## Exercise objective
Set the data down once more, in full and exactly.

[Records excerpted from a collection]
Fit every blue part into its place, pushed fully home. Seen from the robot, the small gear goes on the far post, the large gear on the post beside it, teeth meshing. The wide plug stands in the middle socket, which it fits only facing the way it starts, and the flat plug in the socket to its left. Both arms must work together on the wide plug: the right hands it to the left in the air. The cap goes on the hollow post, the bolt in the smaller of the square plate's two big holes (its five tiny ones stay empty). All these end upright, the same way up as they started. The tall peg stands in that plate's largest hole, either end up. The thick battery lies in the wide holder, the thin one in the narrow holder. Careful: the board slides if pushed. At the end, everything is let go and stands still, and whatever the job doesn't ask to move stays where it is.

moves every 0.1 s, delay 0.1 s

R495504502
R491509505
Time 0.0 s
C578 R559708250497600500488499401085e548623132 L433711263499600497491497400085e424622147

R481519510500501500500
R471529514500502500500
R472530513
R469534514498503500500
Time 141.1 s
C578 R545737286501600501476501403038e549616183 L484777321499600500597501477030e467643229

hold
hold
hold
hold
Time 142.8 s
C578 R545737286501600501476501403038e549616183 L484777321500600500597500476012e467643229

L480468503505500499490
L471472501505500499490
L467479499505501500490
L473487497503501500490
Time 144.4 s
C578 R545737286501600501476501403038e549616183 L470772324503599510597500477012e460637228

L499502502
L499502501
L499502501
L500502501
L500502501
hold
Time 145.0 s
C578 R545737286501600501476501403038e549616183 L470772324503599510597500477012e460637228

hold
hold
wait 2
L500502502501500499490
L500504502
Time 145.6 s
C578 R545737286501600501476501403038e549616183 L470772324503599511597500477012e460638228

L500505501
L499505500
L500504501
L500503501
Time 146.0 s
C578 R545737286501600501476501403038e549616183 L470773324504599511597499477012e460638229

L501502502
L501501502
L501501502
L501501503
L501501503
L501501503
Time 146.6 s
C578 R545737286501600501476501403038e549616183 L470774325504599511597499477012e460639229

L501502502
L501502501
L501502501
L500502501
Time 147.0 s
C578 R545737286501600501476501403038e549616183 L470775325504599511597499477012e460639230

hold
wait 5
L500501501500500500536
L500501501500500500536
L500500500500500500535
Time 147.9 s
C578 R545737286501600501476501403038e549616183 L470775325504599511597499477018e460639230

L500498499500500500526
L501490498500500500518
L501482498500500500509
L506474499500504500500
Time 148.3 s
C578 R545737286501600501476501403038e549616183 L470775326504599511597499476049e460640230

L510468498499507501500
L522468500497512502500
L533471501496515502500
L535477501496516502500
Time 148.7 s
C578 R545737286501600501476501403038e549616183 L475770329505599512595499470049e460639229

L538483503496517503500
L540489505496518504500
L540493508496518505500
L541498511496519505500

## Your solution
Fit every blue part into its place, pushed fully home. Seen from the robot, the small gear goes on the far post, the large gear on the post beside it, teeth meshing. The wide plug stands in the middle socket, which it fits only facing the way it starts, and the flat plug in the socket to its left. Both arms must work together on the wide plug: the right hands it to the left in the air. The cap goes on the hollow post, the bolt in the smaller of the square plate's two big holes (its five tiny ones stay empty). All these end upright, the same way up as they started. The tall peg stands in that plate's largest hole, either end up. The thick battery lies in the wide holder, the thin one in the narrow holder. Careful: the board slides if pushed. At the end, everything is let go and stands still, and whatever the job doesn't ask to move stays where it is.

moves every 0.1 s, delay 0.1 s

R495504502
R491509505
Time 0.0 s
C578 R559708250497600500488499401085e548623132 L433711263499600497491497400085e424622147

R481519510500501500500
R471529514500502500500
R472530513
R469534514498503500500
Time 141.1 s
C578 R545737286501600501476501403038e549616183 L484777321499600500597501477030e467643229

hold
hold
hold
hold
Time 142.8 s
C578 R545737286501600501476501403038e549616183 L484777321500600500597500476012e467643229

L480468503505500499490
L471472501505500499490
L467479499505501500490
L473487497503501500490
Time 144.4 s
C578 R545737286501600501476501403038e549616183 L470772324503599510597500477012e460637228

L499502502
L499502501
L499502501
L500502501
L500502501
hold
Time 145.0 s
C578 R545737286501600501476501403038e549616183 L470772324503599510597500477012e460637228

hold
hold
wait 2
L500502502501500499490
L500504502
Time 145.6 s
C578 R545737286501600501476501403038e549616183 L470772324503599511597500477012e460638228

L500505501
L499505500
L500504501
L500503501
Time 146.0 s
C578 R545737286501600501476501403038e549616183 L470773324504599511597499477012e460638229

L501502502
L501501502
L501501502
L501501503
L501501503
L501501503
Time 146.6 s
C578 R545737286501600501476501403038e549616183 L470774325504599511597499477012e460639229

L501502502
L501502501
L501502501
L500502501
Time 147.0 s
C578 R545737286501600501476501403038e549616183 L470775325504599511597499477012e460639230

hold
wait 5
L500501501500500500536
L500501501500500500536
L500500500500500500535
Time 147.9 s
C578 R545737286501600501476501403038e549616183 L470775325504599511597499477018e460639230

L500498499500500500526
L501490498500500500518
L501482498500500500509
L506474499500504500500
Time 148.3 s
C578 R545737286501600501476501403038e549616183 L470775326504599511597499476049e460640230

L510468498499507501500
L522468500497512502500
L533471501496515502500
L535477501496516502500
Time 148.7 s
C578 R545737286501600501476501403038e549616183 L475770329505599512595499470049e460639229

L538483503496517503500
L540489505496518504500
L540493508496518505500
L541498511496519505500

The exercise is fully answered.